Tuesday, November 5, 2013

New voting restrictions in Texas so tight they result in former House Speaker's request for voter ID card to be rejected.

7:54 PM By No comments


New voting restrictions in Texas so tight they result in former House Speaker's request for voter ID card to be rejected.
Courtesy of USA Today:

Just how tough are new voter identification requirements in Texas? Apparently tough enough that former U.S. House speaker Jim Wright reportedly was denied a voter ID card on Saturday.

"Nobody was ugly to us, but they insisted that they wouldn't give me an ID," Wright, a Democrat who resigned from Congress in 1989, told the Fort Worth Star-Telegram in a story about his experience at a Texas Department of Public Safety office.

The 90-year-old told the newspaper he realized last week that he didn't have a valid ID to vote in Tuesday's elections.
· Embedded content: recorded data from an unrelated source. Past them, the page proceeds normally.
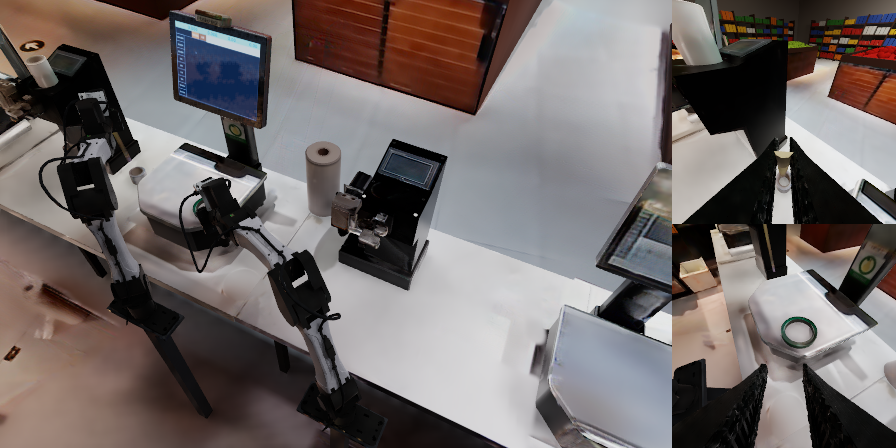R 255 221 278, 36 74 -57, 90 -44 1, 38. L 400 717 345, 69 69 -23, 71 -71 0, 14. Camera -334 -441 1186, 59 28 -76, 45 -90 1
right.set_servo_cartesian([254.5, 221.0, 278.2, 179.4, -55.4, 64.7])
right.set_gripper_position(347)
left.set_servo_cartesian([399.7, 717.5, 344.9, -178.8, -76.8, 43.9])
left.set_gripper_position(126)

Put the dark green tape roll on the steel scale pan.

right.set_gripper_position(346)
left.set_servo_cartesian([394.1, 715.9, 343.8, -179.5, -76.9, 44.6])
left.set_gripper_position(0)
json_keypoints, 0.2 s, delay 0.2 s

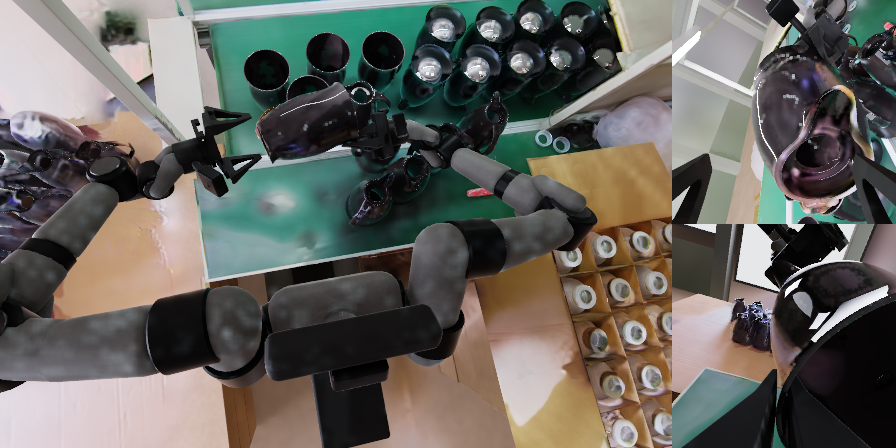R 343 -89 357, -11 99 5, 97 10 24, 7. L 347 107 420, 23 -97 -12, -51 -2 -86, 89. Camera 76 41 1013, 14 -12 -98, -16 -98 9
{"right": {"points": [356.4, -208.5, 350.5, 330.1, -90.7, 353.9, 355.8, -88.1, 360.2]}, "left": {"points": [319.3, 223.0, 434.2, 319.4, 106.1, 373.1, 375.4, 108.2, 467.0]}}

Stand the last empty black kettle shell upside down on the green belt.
He was refused a voter ID card because his driver's license expired in 2010 and his faculty identification from Texas Christian University in Fort Worth, where he teaches, doesn't meet requirements under the state law enacted in 2011.

Well look at that, in their attempt to reduce the number of voters for Wendy Davis they have stopped an elderly white guy as well.

They disenfranchise enough to THEM and it will be the republicans who will find their voter ranks trimmed down to the bone.

And by the way this is, once again, a solution without a legitimate problem.

This from Politifact who looked into voter fraud in Texas:

Abbott spokeswoman Lauren Bean emailed us records showing that from August 2002 through September 2012, the office received 616 allegations of election-code violations and recorded 78 election-code prosecutions.

By our count, 46 of the prosecutions ended with a conviction, guilty plea, no-contest plea or guilty plea as part of deferred adjudication. Of those, 18 cases appeared to involve fraud committed by individual voters: 12 cases with ineligible voters, five cases of voter impersonation and one case of voting more than once.

So, by our reading of the attorney general’s records, 18 instances of voter fraud have been confirmed in Texas since 2002.

18 instances of somebody voting using somebody else's name in ten years.

And THAT was enough of a reason to disenfranchise thousands of potential voters, and one former Speaker of the House?